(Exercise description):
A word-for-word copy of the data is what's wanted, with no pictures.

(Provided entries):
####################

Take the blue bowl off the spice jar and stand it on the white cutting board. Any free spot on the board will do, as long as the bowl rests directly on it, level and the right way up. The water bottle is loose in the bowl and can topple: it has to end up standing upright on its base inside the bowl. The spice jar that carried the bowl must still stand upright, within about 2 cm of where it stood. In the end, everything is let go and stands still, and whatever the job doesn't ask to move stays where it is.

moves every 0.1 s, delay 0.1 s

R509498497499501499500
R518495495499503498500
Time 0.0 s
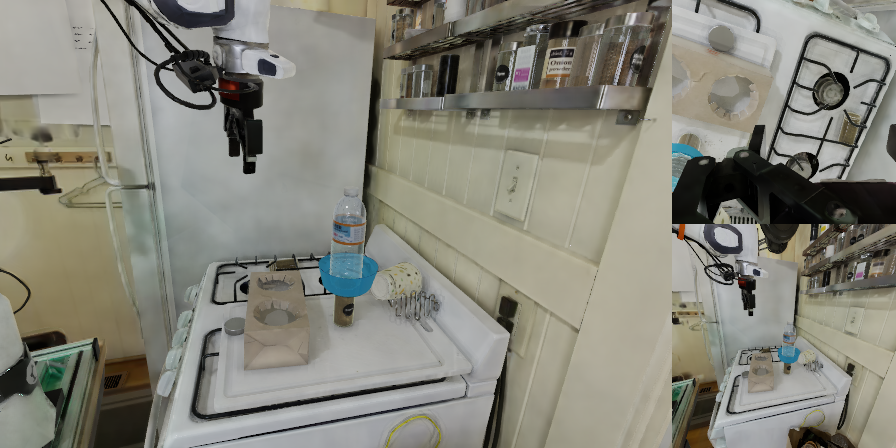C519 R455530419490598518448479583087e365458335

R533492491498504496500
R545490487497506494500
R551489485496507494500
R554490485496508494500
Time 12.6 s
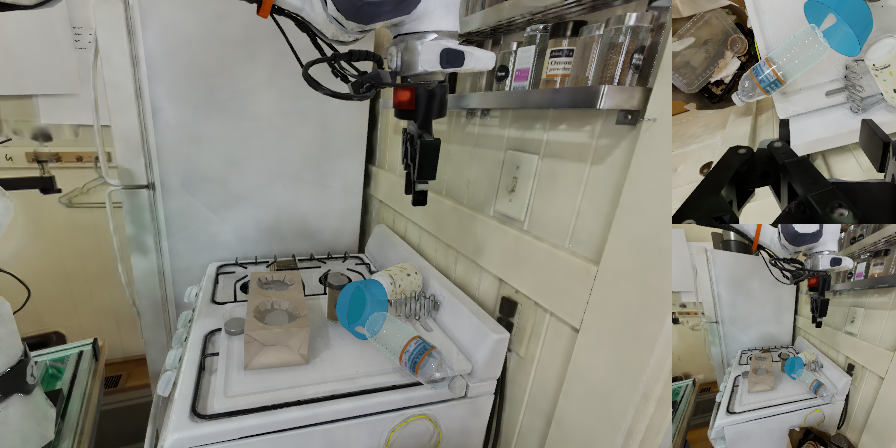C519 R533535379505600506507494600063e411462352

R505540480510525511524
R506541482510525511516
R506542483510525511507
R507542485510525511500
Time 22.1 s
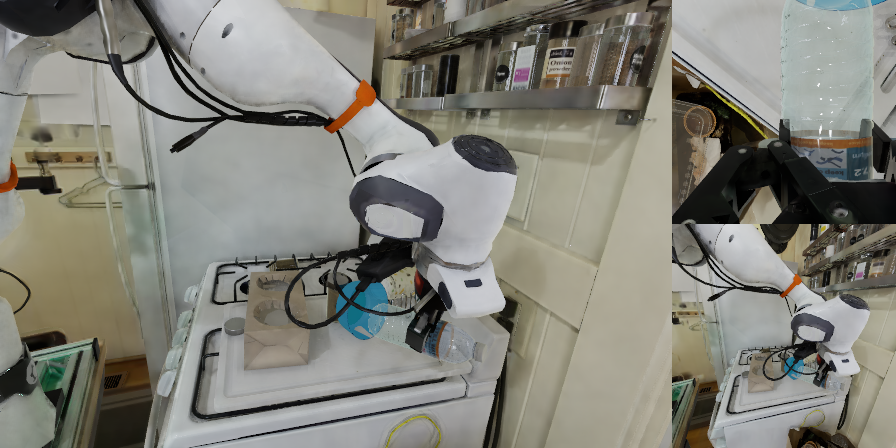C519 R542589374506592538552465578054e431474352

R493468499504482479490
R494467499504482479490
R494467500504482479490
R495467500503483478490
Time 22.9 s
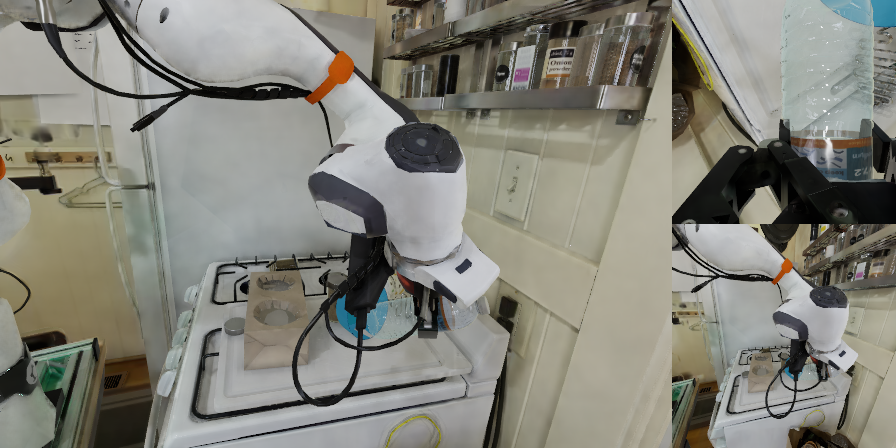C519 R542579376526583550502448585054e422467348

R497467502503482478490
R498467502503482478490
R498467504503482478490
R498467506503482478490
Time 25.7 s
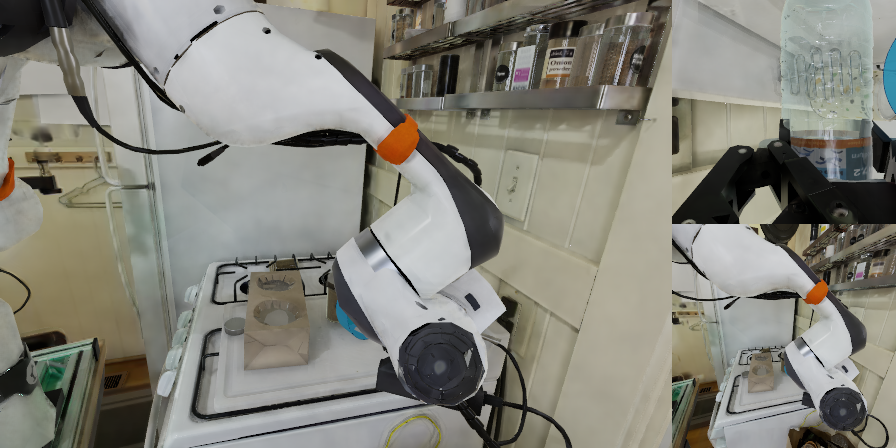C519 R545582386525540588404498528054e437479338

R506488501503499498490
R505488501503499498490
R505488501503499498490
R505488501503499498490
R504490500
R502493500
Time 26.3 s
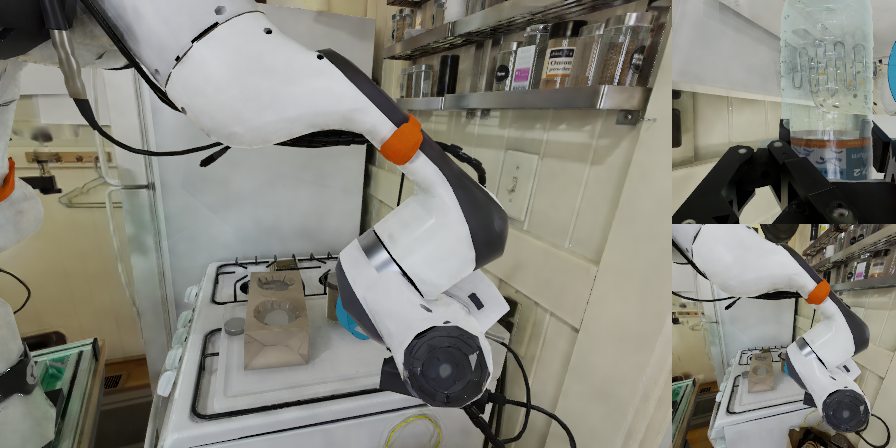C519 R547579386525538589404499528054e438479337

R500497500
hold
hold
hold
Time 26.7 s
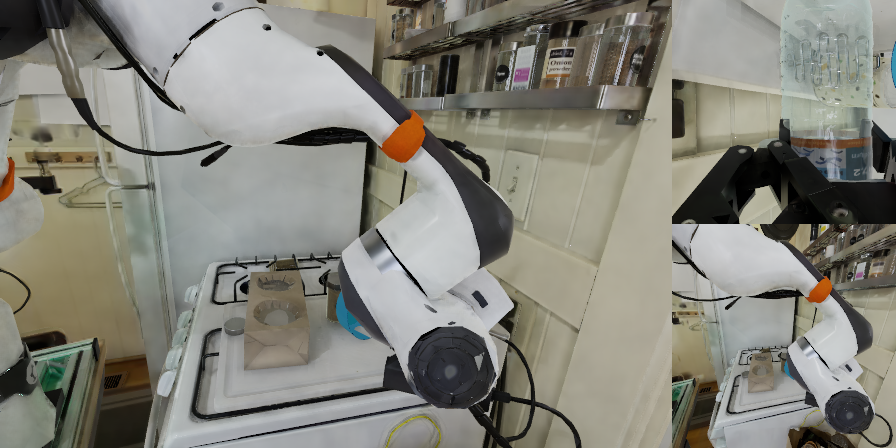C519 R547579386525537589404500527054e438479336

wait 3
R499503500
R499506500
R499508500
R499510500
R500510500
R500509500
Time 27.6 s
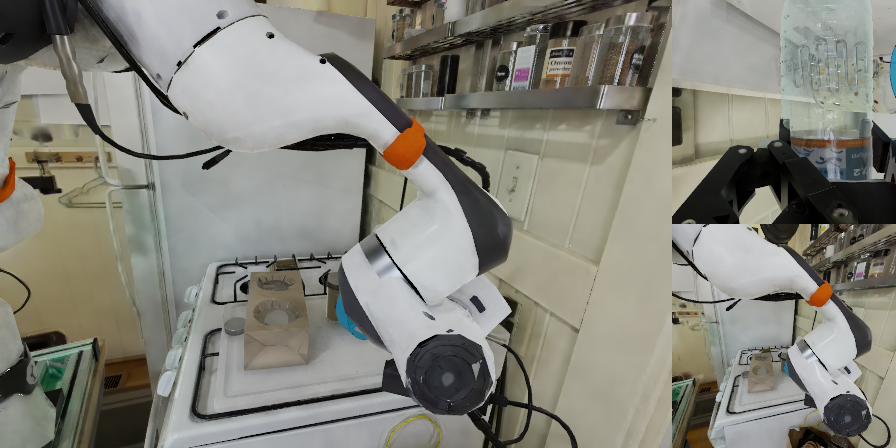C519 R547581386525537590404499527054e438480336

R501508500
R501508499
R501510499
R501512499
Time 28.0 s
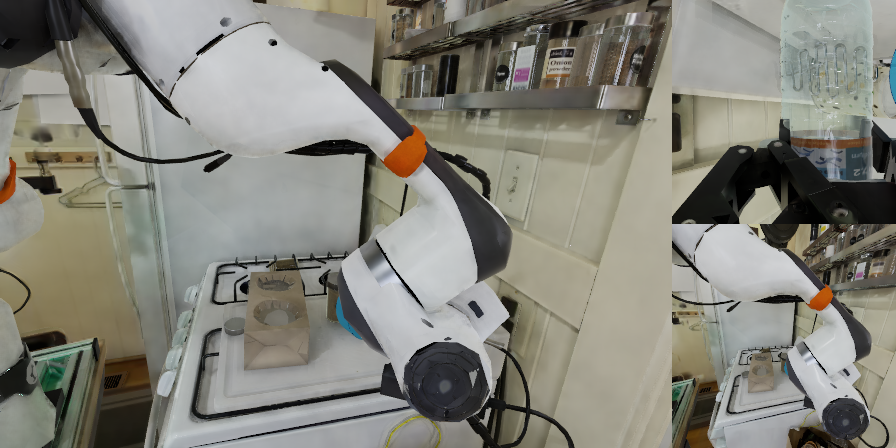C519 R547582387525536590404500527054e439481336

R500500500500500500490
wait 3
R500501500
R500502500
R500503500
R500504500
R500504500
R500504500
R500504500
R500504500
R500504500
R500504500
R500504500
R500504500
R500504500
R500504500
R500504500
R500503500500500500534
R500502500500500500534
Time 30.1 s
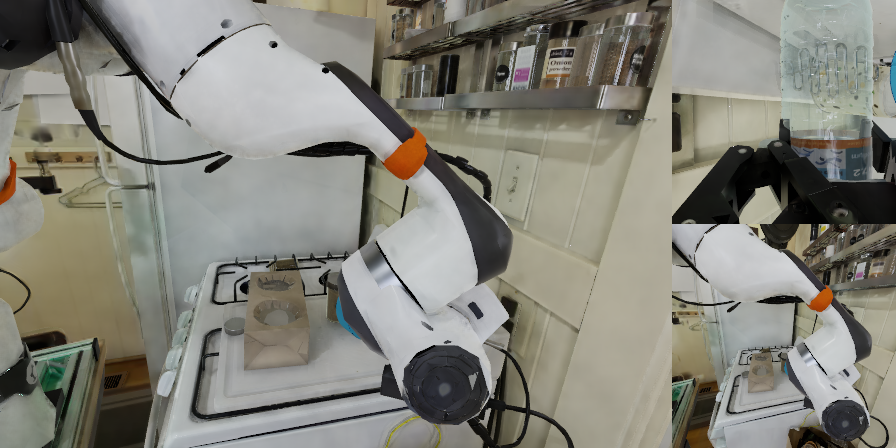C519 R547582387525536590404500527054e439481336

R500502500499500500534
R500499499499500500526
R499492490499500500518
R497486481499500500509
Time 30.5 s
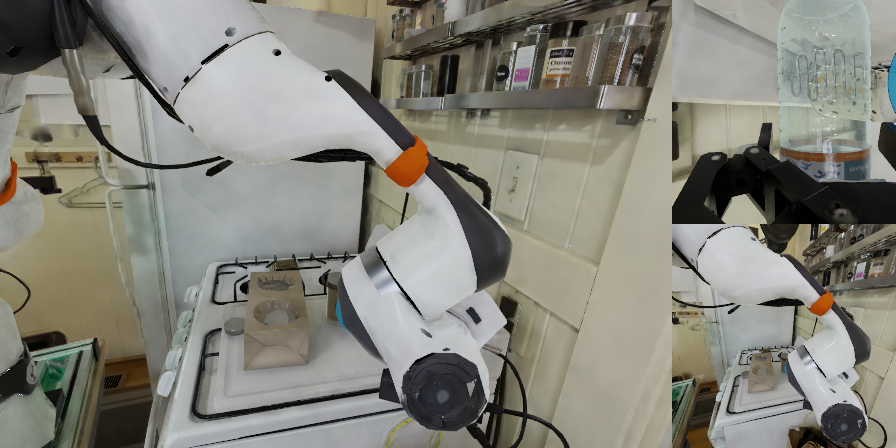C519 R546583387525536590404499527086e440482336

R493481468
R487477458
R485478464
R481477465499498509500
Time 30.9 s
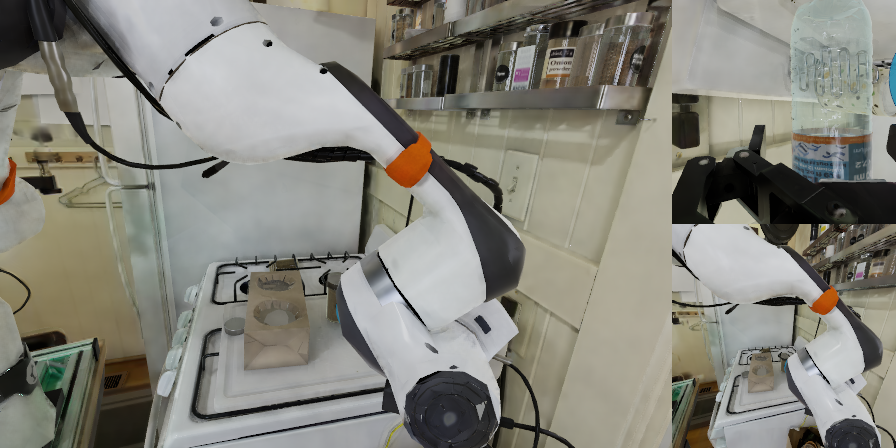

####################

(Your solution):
Take the blue bowl off the spice jar and stand it on the white cutting board. Any free spot on the board will do, as long as the bowl rests directly on it, level and the right way up. The water bottle is loose in the bowl and can topple: it has to end up standing upright on its base inside the bowl. The spice jar that carried the bowl must still stand upright, within about 2 cm of where it stood. In the end, everything is let go and stands still, and whatever the job doesn't ask to move stays where it is.

moves every 0.1 s, delay 0.1 s

R509498497499501499500
R518495495499503498500
Time 0.0 s
C519 R455530419490598518448479583087e365458335

R533492491498504496500
R545490487497506494500
R551489485496507494500
R554490485496508494500
Time 12.6 s
C519 R533535379505600506507494600063e411462352

R505540480510525511524
R506541482510525511516
R506542483510525511507
R507542485510525511500
Time 22.1 s
C519 R542589374506592538552465578054e431474352

R493468499504482479490
R494467499504482479490
R494467500504482479490
R495467500503483478490
Time 22.9 s
C519 R542579376526583550502448585054e422467348

R497467502503482478490
R498467502503482478490
R498467504503482478490
R498467506503482478490
Time 25.7 s
C519 R545582386525540588404498528054e437479338

R506488501503499498490
R505488501503499498490
R505488501503499498490
R505488501503499498490
R504490500
R502493500
Time 26.3 s
C519 R547579386525538589404499528054e438479337

R500497500
hold
hold
hold
Time 26.7 s
C519 R547579386525537589404500527054e438479336

wait 3
R499503500
R499506500
R499508500
R499510500
R500510500
R500509500
Time 27.6 s
C519 R547581386525537590404499527054e438480336

R501508500
R501508499
R501510499
R501512499
Time 28.0 s
C519 R547582387525536590404500527054e439481336

R500500500500500500490
wait 3
R500501500
R500502500
R500503500
R500504500
R500504500
R500504500
R500504500
R500504500
R500504500
R500504500
R500504500
R500504500
R500504500
R500504500
R500504500
R500503500500500500534
R500502500500500500534
Time 30.1 s
C519 R547582387525536590404500527054e439481336

R500502500499500500534
R500499499499500500526
R499492490499500500518
R497486481499500500509
Time 30.5 s
C519 R546583387525536590404499527086e440482336

R493481468
R487477458
R485478464
R481477465499498509500
Time 30.9 s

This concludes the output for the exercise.